FaceWorks is impressive, but don't expect to see it in games anytime soon.
FaceWorks is impressive, but don't expect to see it in games anytime soon.

The first results of the technology were demonstrated at the GPU Technology Conference in San Jose, California. A model of a male face called Ira was made to perform several different facial expressions against a range of different lighting setups. Ira was also made to speak, screaming "take my money!" when asked about Nvidia's portable Project Shield computer.

FaceWorks is based upon technology developed by the Institute for Creative Technology, which uses over 150 cameras arranged in a spherical space to capture 30 expressions of the human face. That data is then condensed from its original 30GB size to around 300MB and rendered in realtime.

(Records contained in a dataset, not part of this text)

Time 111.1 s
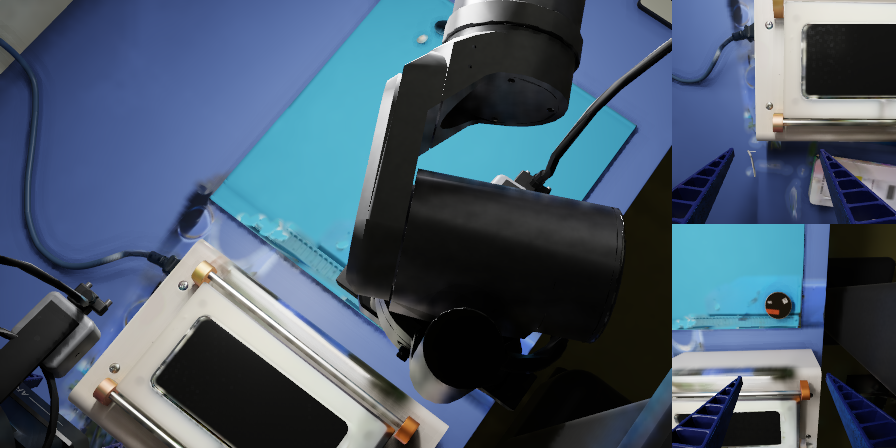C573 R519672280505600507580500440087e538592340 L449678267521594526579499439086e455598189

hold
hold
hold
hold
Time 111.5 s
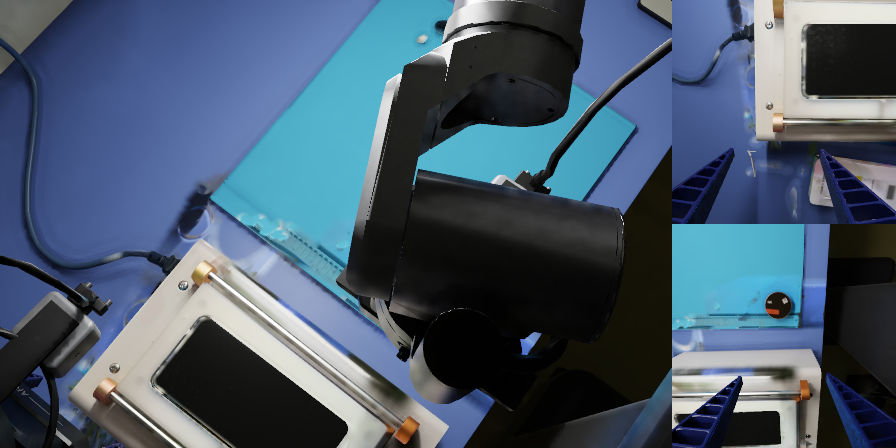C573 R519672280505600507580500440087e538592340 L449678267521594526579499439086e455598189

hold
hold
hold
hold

While the technology is certainly impressive, it's not likely to be coming to video games any time soon. Despite shrinking the size of data, actually rendering Ira at 1080p resolution requires over 2 teraflops (2 trillion floating-point operations per second) of graphics processing power. That's around half the processing power of Nvidia's latest Titan GPU, which tops out at 4.5 teraflops, and costs around $1000 (£800).

By comparison, the PlayStation 3 generates a mere 230 gigaflops, while even the upcoming PlayStation 4 tops out at 1.84 teraflops. All is not lost for fans of high-res rendering, though. At the PS4 press conference earlier this month, Quantic Dream head David Cage demonstrated its own similarly impressive face-rendering, showing that such technology may yet make its way into next-gen games.